On October 5th, 2012, a split ICSID tribunal awarded Occidental Petroleum $1.8 billion ($2.3 billion with interest) for the assets the Ecuadorean government expropriated in 2006.
The Correa administration did not just take Oxy’s stuff for the hell of it. Or even necessarily for the money. (Although that probably was a factor.) Rather, the ostensible reason was that Oxy had sold a 40% stake in it operations to a Canadian company (Encana) in contravention of Ecuadorean law, which clearly stipulated that all such sales required ministerial approval. The ICSID tribunal decided that expropriation was disproportionate to the offense (Ecuadorean law being mum as to the penalty) but knocked 25% off of Oxy’s interest in determining compensation.

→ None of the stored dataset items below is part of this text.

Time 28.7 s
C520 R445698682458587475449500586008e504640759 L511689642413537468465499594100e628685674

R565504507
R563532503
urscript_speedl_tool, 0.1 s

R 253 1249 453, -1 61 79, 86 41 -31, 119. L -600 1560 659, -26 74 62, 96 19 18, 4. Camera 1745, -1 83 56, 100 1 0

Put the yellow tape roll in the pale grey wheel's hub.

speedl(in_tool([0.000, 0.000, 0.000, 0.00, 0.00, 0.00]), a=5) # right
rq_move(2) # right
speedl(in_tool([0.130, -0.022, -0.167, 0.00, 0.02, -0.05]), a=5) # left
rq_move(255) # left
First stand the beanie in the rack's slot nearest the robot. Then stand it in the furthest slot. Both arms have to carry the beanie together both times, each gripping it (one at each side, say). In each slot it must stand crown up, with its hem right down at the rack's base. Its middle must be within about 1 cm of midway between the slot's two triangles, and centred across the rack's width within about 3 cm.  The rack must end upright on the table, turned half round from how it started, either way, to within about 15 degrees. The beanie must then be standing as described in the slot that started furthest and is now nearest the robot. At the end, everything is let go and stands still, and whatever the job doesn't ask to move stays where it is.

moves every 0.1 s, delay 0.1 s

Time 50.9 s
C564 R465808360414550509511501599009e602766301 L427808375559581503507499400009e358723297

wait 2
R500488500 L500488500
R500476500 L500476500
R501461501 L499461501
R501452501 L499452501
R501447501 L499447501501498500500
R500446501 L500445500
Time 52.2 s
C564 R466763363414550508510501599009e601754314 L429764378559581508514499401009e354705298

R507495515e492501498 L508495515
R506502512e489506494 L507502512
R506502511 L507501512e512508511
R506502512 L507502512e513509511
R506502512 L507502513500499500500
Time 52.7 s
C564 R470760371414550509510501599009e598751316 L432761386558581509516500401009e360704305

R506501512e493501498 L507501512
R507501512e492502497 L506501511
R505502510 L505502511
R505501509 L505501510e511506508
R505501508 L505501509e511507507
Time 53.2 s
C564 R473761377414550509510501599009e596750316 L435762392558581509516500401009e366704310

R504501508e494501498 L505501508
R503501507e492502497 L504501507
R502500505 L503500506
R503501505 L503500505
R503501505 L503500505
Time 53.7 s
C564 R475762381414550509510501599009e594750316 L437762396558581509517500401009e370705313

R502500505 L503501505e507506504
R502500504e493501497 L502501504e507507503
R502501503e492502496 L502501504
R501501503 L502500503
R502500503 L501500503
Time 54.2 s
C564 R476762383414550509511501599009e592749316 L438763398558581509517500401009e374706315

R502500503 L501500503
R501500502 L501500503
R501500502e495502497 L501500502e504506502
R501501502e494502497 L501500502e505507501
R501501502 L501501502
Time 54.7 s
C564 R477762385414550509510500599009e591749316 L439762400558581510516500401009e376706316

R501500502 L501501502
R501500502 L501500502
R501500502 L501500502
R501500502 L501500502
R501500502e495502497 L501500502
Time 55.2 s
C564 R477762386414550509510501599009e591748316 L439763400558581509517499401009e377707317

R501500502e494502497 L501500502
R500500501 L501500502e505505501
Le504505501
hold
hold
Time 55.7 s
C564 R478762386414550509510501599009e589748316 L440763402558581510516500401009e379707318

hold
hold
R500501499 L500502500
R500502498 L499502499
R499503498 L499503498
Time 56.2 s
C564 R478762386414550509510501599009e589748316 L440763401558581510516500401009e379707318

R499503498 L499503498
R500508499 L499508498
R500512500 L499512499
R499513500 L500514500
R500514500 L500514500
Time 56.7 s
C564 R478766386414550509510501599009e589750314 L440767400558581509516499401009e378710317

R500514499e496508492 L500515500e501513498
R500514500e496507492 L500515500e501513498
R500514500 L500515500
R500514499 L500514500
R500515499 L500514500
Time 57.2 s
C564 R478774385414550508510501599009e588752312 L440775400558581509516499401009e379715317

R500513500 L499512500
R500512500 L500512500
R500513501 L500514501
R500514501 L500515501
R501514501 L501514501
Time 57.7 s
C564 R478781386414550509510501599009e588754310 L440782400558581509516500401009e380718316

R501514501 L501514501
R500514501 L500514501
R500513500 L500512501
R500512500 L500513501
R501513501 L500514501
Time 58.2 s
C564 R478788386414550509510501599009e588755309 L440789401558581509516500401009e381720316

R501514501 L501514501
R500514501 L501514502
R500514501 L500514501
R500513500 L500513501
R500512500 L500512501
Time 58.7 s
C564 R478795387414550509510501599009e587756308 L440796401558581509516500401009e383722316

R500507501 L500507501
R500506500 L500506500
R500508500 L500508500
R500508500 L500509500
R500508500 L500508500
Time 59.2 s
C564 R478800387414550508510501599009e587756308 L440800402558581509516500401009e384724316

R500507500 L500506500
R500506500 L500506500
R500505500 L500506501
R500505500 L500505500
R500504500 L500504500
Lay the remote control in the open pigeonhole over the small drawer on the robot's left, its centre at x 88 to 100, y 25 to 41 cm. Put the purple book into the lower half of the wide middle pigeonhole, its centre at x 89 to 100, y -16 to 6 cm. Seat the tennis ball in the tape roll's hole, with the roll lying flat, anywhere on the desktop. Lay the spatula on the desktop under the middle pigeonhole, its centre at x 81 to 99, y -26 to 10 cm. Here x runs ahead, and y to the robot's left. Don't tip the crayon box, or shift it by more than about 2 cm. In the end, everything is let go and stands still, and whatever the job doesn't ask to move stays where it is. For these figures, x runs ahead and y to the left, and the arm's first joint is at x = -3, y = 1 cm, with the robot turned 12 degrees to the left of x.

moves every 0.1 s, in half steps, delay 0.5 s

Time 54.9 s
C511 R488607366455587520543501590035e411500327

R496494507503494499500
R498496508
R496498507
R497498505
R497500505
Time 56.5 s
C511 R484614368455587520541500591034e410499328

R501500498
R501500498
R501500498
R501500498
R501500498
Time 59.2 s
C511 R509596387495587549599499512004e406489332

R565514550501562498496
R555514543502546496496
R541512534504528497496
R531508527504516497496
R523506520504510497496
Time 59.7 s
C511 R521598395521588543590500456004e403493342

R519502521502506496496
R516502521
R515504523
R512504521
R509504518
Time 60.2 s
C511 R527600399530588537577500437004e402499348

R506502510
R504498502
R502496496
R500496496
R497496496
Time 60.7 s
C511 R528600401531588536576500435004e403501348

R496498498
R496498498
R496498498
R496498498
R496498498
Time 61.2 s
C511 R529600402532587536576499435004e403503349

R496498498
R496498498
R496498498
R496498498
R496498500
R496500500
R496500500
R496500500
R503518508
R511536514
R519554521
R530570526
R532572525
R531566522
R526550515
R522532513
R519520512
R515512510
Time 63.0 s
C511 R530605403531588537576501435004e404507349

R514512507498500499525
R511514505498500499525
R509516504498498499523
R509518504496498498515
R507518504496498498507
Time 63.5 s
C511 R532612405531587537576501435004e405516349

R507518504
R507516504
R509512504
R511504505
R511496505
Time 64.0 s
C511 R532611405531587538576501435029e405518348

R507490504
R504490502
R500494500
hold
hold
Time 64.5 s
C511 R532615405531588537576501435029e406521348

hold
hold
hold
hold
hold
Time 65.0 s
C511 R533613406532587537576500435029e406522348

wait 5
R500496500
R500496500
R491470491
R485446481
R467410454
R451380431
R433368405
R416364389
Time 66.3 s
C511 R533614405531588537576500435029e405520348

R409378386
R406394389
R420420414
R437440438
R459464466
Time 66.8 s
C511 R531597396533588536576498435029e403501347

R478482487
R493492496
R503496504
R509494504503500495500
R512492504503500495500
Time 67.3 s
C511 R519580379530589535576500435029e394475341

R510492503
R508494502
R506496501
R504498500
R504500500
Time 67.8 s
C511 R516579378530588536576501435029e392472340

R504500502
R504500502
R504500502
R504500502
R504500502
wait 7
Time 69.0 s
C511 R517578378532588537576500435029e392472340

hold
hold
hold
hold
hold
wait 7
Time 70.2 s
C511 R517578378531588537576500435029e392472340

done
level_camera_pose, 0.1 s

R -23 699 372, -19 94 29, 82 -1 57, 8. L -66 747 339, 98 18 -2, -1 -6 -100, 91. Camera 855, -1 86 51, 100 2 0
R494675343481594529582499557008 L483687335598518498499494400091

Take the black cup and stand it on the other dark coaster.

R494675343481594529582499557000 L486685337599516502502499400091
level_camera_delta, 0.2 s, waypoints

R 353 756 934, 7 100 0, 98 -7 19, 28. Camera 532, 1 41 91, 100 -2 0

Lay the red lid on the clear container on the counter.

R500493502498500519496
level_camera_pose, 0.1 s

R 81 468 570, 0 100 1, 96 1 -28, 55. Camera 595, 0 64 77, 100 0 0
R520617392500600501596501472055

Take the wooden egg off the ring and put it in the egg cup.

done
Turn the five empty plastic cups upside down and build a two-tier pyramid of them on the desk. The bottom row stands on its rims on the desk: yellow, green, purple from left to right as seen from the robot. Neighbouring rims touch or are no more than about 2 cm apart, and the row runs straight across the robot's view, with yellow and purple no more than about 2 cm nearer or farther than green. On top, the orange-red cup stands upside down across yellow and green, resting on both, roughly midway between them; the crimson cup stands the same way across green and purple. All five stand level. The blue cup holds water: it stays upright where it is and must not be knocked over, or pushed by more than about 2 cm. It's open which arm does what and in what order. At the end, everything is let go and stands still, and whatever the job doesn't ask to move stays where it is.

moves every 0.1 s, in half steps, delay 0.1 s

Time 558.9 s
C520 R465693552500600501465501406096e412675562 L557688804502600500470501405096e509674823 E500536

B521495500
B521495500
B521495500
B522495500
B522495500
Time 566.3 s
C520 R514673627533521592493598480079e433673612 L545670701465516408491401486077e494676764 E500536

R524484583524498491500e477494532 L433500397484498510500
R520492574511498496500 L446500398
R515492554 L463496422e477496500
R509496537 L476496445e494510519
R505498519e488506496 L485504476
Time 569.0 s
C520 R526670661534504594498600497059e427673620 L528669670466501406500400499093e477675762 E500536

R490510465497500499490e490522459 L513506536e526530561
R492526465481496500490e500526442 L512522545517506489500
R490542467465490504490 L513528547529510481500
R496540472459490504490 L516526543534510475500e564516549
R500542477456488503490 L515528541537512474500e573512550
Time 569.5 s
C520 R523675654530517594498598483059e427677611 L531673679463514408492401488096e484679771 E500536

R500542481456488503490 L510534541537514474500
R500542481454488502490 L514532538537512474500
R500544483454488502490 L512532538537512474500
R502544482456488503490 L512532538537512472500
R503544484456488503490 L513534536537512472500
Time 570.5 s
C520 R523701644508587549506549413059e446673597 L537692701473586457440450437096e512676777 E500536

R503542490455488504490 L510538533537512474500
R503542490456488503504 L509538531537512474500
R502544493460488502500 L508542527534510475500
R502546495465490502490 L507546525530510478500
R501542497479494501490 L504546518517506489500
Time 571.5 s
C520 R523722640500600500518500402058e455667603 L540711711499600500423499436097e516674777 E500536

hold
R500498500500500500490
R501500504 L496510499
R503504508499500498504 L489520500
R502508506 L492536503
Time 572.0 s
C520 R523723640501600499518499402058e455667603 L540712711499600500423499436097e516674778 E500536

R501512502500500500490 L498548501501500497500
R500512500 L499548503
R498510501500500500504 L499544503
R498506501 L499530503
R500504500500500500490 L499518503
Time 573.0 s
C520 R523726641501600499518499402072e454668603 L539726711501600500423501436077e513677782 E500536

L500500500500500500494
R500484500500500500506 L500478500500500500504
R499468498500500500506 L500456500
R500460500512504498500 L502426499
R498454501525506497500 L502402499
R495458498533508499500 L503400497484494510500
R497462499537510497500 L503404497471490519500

Ecuador, understandably, has filed to annul the decision. Oxy asked to be allowed to enforce the decision (i.e., go after Ecuadorean assets and income streams in foreign courts) while the annulment proceeded. They said that they earned 12.6% on their assets while the tribunal granted then only 4.2% interest, and so they were losing money.
And here it gets interesting: the Ecuadorean attorney general stated that Ecuador “does not adopt the same controversial position as the Argentine Republic in ICSID proceedings – i.e. that the enforcement obligations under Article 53 of the ICSID Convention are conditioned upon an award-creditor having recourse to a domestic enforcement procedure in the host-country. Rather, Ecuador’s position as a matter of law, is that ICSID awards are not subject to judicial review by local courts and that the obligation of Ecuador to comply with an award is not conditional upon recourse to a domestic enforcement procedures.” Moreover, the government acknowledged that the award was binding even though the country’s Constitutional Court has declared the Ecuador-U.S. bilateral investment treaty to be unconstitutional. Finally, ICSID pointed out, in somewhat annoyed terms, that Oxy was just making stuff up when they claimed that Ecuador had failed to pay past judgments. Rather, it had only lost two: in one with Duke energy it paid and with another with Oxy it placed part of the award in escrow while a further arbitration determines if the award was too large.
In short, ICSID found that Ecuador has a track record of paying in the past and has promised to pay in the future.
From a putatively Bolivarian government, this is rather interesting.
It also puts that Ecuadorean debt default and buyback of 2009 in a rather different light. Was it a sign of an irresponsible government defaulting for the hell of it ... or a sensible decision for a country locked into a currency union to rid itself of foreign debt when it was still cheap to do so?